We're working on additional benchmarks that better represent a messy warehouse. Hex has some fantastic descriptions of how they needed to create a synthetic benchmark.

Back to better

Some concrete fixes, to ground this:

New Syntax

Trilogy isn't SQL. Agents, even with examples, tend to fall back to familiar paths. We have two methods to coerce them;

Better Errors

Better errors. When they do something that makes no sense - such as including a group by clause - strong pointed reminder.

Since we're trying to reduce token costs, iteration cycles kill as they contain the full context. [Yes, API providers might cache this, but still]. Ensuring that errors are returned together as a unit so multiple rounds aren't required to discover them is very useful. Broadly, we want all syntax errors to return together; then all semantic errors; then all execution errors. (hopefully the latter doesn't happen!).

Better Language

Add missing features. When an agent wants something that should exist, give it to the agent.

Relax constraints. When an agent reaches for not what you want but a reasonable alternative syntax, we can consider extending grammar to handle it. We're pretty torn on this one; but "friendly SQL" is winning out so as long as the language flexibility doesn't compromise precision.

A fun specific one there was namespace referencing for CTEs. Trilogy supports nested access - order.customer.first_name and namespacing a CTE, producing cte.order.customer.first_name.

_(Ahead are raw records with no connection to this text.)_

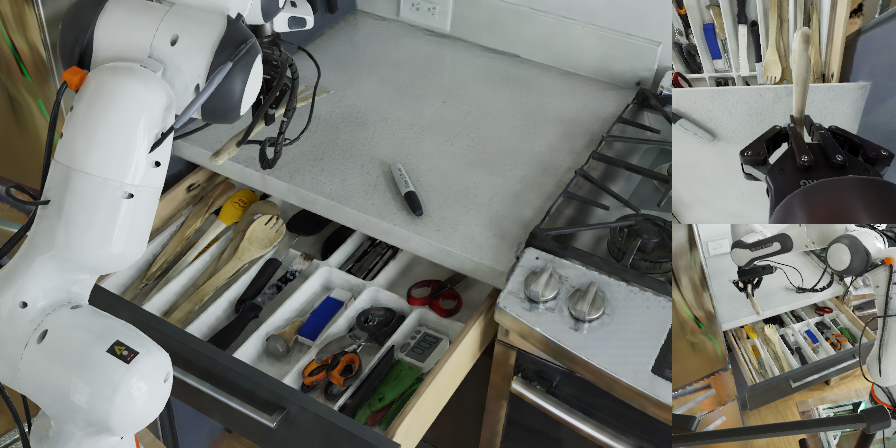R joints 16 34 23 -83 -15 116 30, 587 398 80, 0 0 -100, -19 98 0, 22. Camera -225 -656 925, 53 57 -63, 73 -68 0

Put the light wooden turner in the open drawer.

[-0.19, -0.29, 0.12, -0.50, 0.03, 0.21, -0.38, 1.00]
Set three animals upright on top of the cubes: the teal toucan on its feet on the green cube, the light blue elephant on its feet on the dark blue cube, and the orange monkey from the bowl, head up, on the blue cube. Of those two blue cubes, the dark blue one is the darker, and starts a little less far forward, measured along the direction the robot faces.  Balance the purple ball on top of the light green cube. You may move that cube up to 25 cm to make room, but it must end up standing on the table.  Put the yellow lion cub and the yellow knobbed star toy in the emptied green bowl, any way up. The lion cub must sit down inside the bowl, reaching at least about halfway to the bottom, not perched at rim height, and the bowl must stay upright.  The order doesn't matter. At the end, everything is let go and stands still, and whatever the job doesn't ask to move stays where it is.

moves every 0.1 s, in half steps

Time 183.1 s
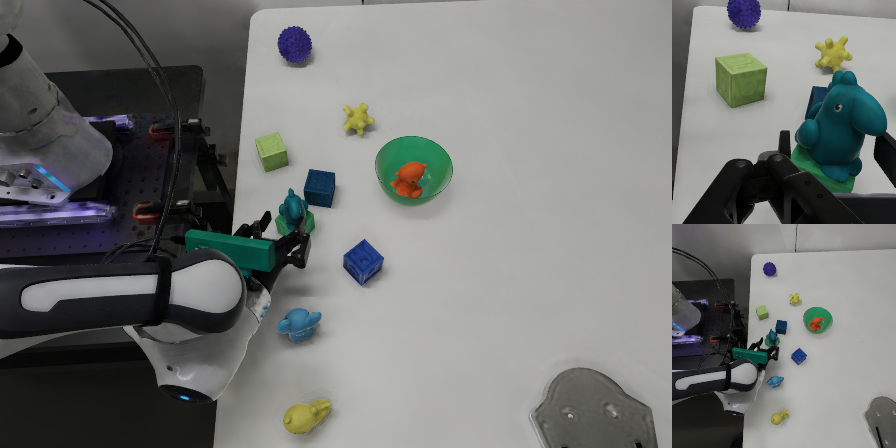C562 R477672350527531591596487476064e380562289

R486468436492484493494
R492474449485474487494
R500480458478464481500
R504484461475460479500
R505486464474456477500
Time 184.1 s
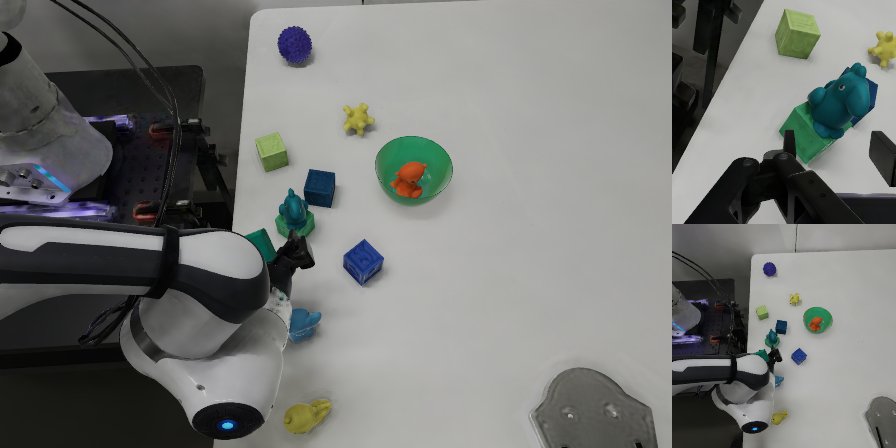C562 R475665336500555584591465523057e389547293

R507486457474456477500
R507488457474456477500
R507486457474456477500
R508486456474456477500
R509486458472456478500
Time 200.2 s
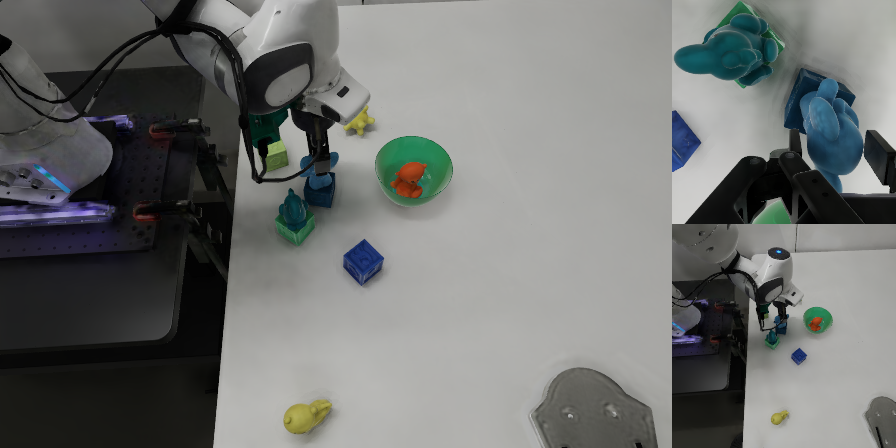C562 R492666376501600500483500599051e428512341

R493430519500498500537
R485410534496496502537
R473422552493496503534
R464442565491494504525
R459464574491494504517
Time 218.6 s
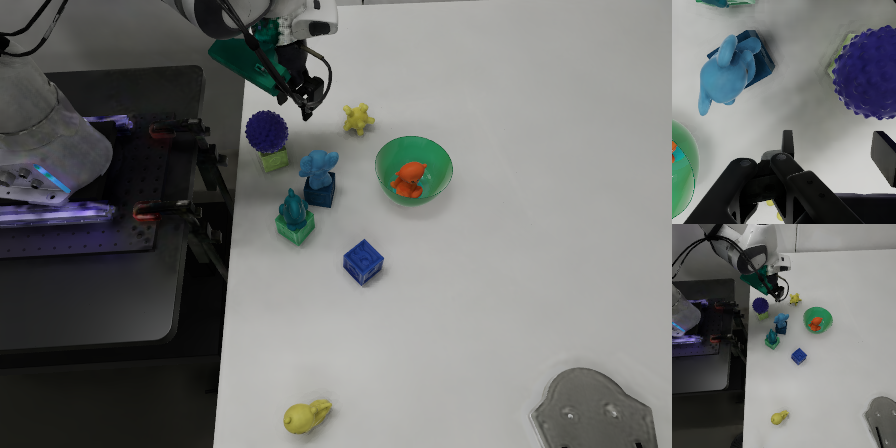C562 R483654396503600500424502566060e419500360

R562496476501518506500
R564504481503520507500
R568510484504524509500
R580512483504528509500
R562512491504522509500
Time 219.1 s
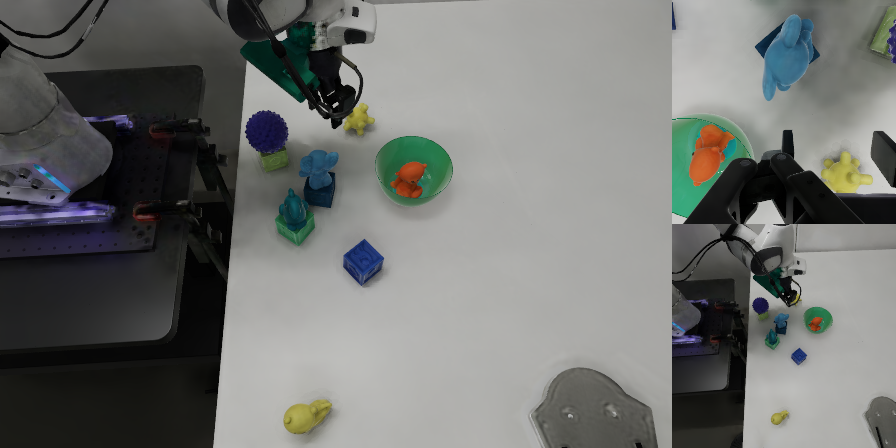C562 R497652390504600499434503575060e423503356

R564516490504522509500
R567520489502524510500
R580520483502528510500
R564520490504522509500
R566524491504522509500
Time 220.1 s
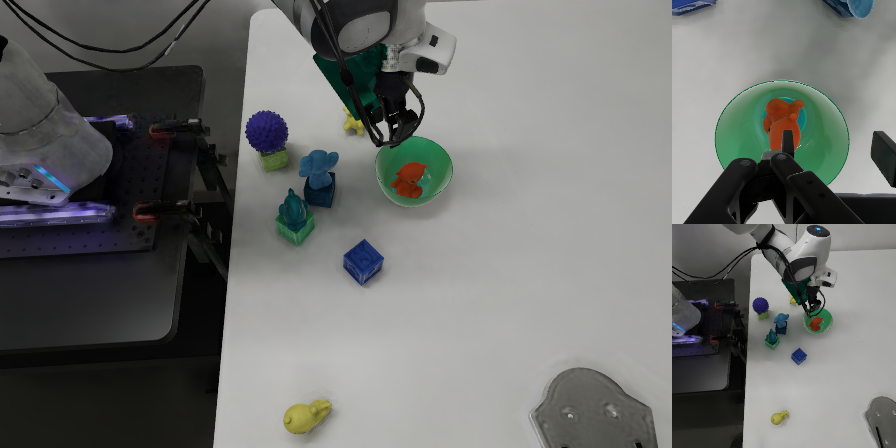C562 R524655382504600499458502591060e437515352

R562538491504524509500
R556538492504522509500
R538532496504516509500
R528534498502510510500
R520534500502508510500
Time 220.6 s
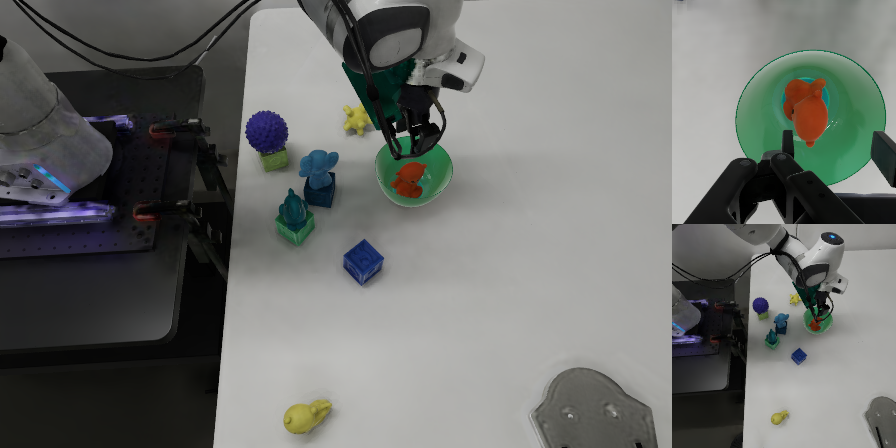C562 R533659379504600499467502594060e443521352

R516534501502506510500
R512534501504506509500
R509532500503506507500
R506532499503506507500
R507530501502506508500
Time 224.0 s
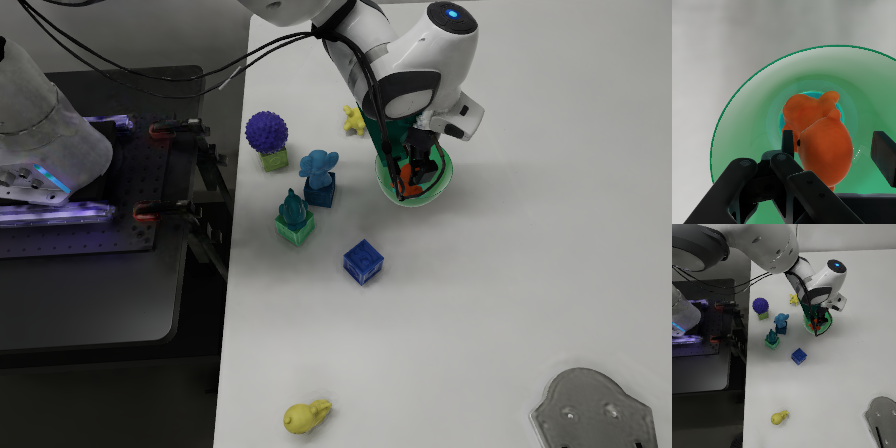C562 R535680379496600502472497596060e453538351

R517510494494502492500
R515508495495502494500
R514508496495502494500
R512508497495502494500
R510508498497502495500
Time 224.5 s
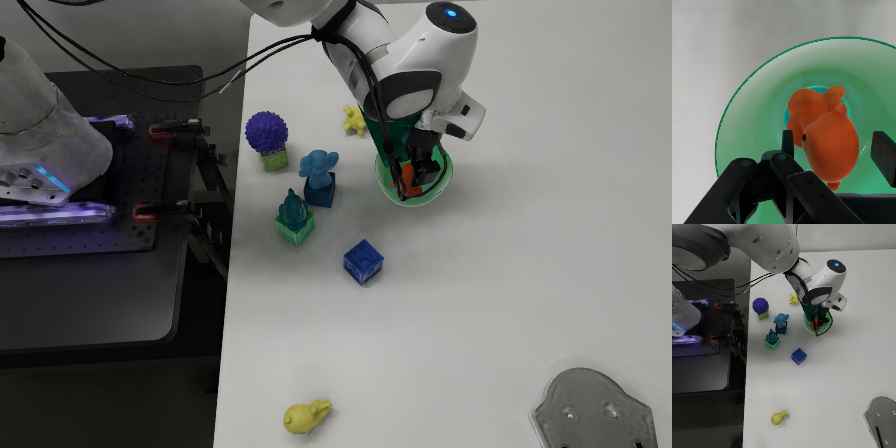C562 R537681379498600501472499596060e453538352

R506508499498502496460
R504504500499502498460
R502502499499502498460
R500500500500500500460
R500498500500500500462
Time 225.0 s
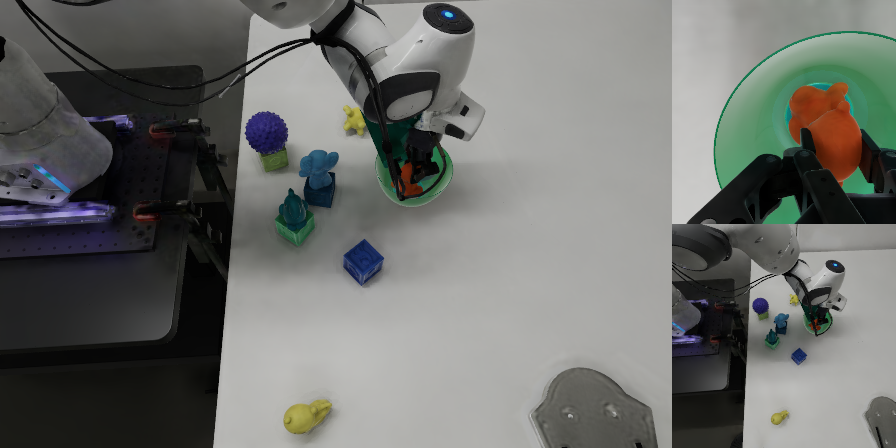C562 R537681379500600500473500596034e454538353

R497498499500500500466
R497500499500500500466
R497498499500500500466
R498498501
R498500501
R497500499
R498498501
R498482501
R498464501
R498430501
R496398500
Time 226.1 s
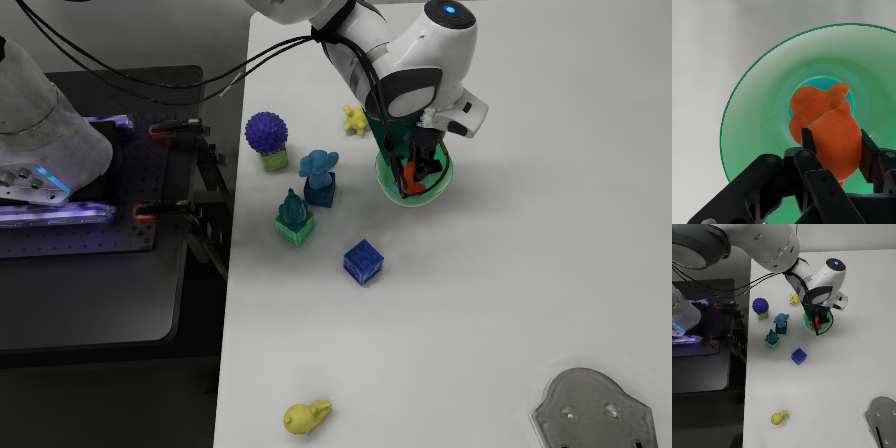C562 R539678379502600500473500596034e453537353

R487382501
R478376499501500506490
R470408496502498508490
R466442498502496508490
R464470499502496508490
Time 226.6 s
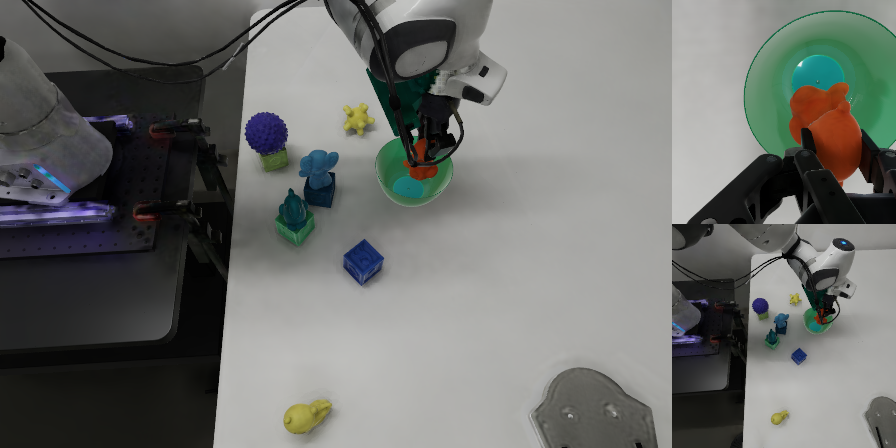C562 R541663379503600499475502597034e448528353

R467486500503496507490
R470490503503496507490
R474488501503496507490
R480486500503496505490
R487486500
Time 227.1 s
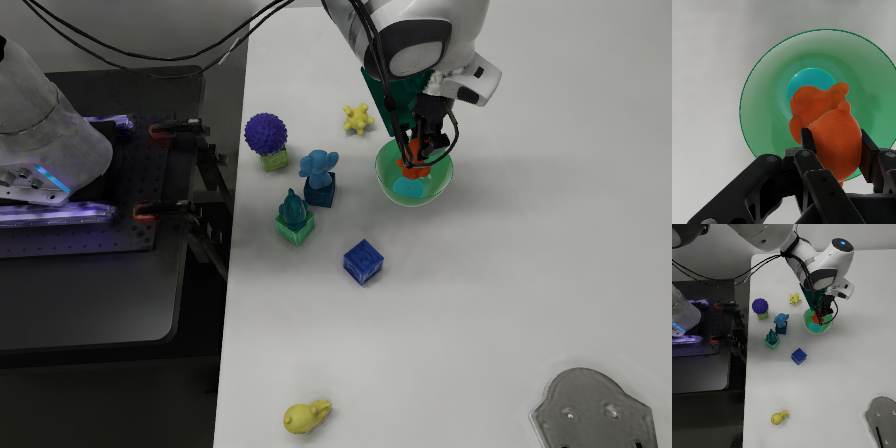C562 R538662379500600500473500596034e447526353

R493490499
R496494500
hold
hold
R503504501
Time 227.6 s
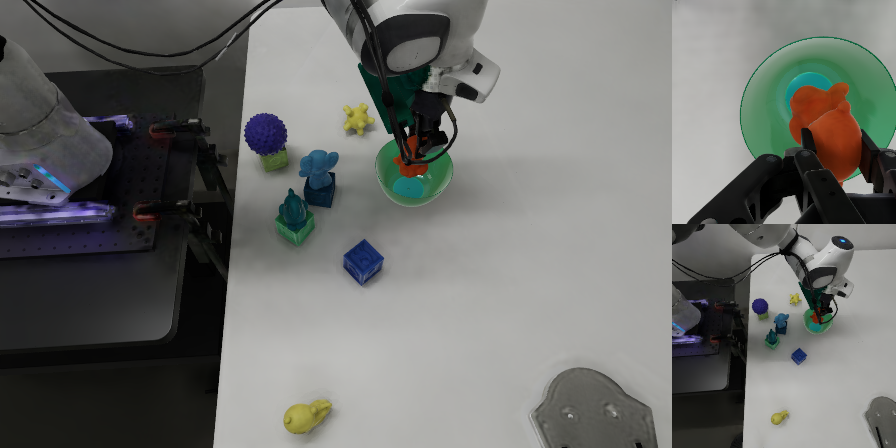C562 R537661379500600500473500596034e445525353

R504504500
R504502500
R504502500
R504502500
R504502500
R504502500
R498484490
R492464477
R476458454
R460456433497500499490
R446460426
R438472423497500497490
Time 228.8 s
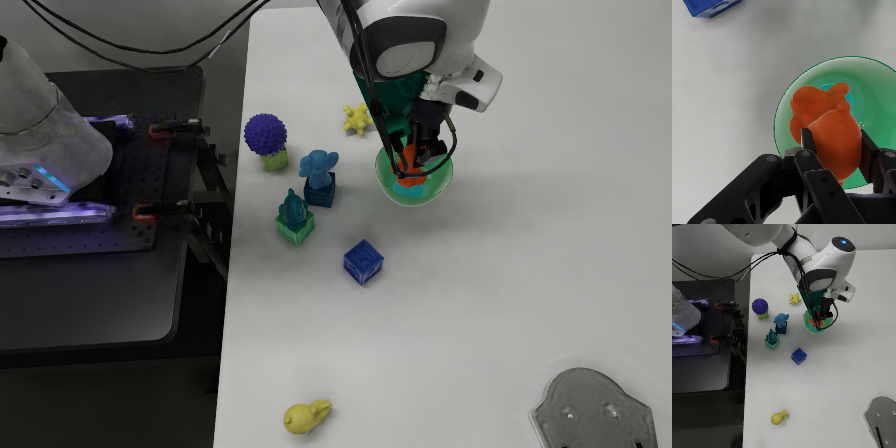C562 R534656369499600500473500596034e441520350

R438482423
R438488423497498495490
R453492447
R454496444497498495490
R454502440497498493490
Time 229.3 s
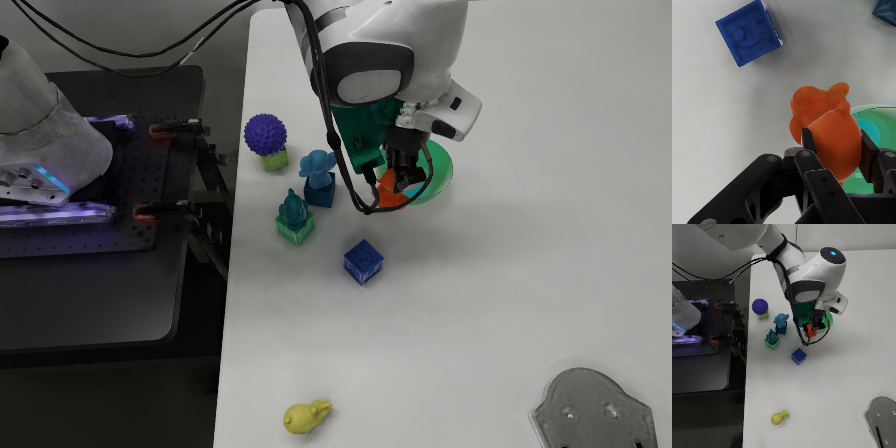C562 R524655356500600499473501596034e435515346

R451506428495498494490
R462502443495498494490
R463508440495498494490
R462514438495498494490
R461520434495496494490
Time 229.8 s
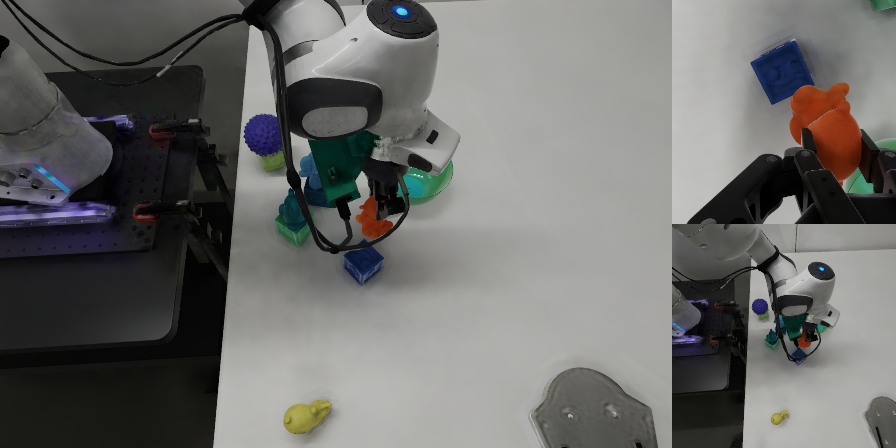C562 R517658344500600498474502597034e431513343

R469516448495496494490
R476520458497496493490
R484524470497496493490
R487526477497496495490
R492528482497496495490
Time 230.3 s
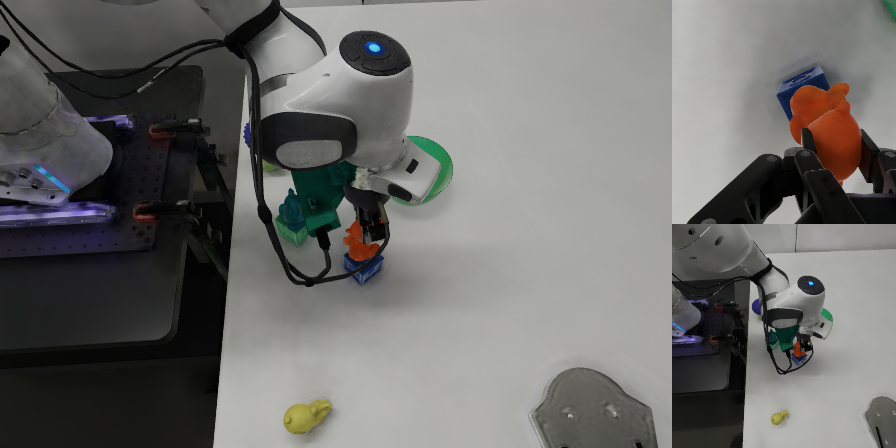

For non transformed columns, agents would default to cte.first_name instead of the full path. When told to do the full path, they'd say "that's too much work" and try a different path. So we allowed resolution of cte.first_name when it was unambigious.

This turned out to be a lot nicer to write, so thanks, agents.

End Results

We kept digging the whole deeper. It's fairly impressive how many edge cases agents can run into over a 99-query test suite. We've done hundres of rounds of optimizations:

Examples of complex syntax.
Error messages that suggested the next step, so the walls sloped inward. A pressure-tested API and a patched-up semantic model, so the context the agent stood on was solid. And evals read with an eye for which failures were Trilogy's fault and which were TPC-DS being TPC-DS.

The result: 25% to 80%, with lower token usage - now comfortably ahead of raw SQL instead of behind it. No single heroic fix; just measure, find the lever, pull it, measure again.

We're not at the mid-to-high nineties we ultimately want yet. But the pit is deeper and easier to find than it was, and every eval tells us exactly where to dig next.